Oncolytic Viruses (OV) are a class of replicable viruses that selectively infect and kill tumor cells without damaging normal cells. Oncolytic virus therapy is an innovative tumor targeting therapeutic strategy, which utilizes natural or genetically engineered viruses to selectively infect tumor cells and replicate in the tumor cells, achieving the effects of targeting lysis and killing the tumor cells, but without damaging normal cells. To date, only four OVs-based drugs have been approved for cancer treatment. However, due to limitations in the type of cancer, not all patients have response after administration.

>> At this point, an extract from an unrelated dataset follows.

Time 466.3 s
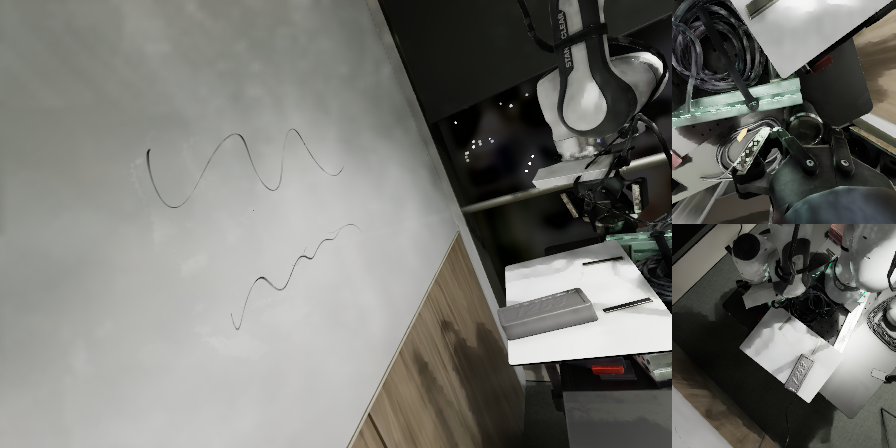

Parainfluenza virus type 5 (Parainfluenza virus type, piv 5) belongs to a member of the paramyxoviridae family, mumps genus, is a single-stranded negative strand RNA virus, and can be isolated from a variety of mammalian and cell cultures. PIV5 infection alone often does not cause clinical symptoms, is less pathogenic, and is therefore safer to use as an oncolytic virus. At present, due to the advantages of relatively stable genome, easiness in culture, genetic operation and the like, PIV5 is often used as a live vaccine carrier for preventing and controlling human and animal epidemic diseases. Notably, at present, the oncolytic activity of PIV5 on tumor cells is not reported, and the invention tries to find the specificity of PIV5 for treating tumors through research, thereby providing a safer and more effective solution for anti-tumor medication.
Disclosure of Invention
In view of the above-mentioned drawbacks or shortcomings of the prior art, it is desirable to provide a parainfluenza virus type 5 as a novel oncolytic virus for use in anti-tumor applications, to provide a novel oncolytic virus capable of producing direct oncolytic effects on a variety of tumor cell lines, and to be used in therapeutic applications for brain gliomas and ovarian cancers, to prepare effective antitumor drugs, to improve the conditions of brain gliomas and ovarian cancer patients.
The application of parainfluenza virus type 5 serving as an oncolytic virus in resisting tumors comprises the application of parainfluenza virus type 5 serving as an oncolytic virus in preparing antitumor drugs.
Preferably, the tumor comprises a brain glioma or an ovarian cancer.
Preferably, the brain glioma cells are selected from the group consisting of the U87 MG cell line (human glioma) and the C6 cell line (murine glioma).
Preferably, the ovarian cancer cells are selected from the group consisting of a2780 cell line (human ovarian cancer) and a2780PPX cell line (paclitaxel resistant breast cancer).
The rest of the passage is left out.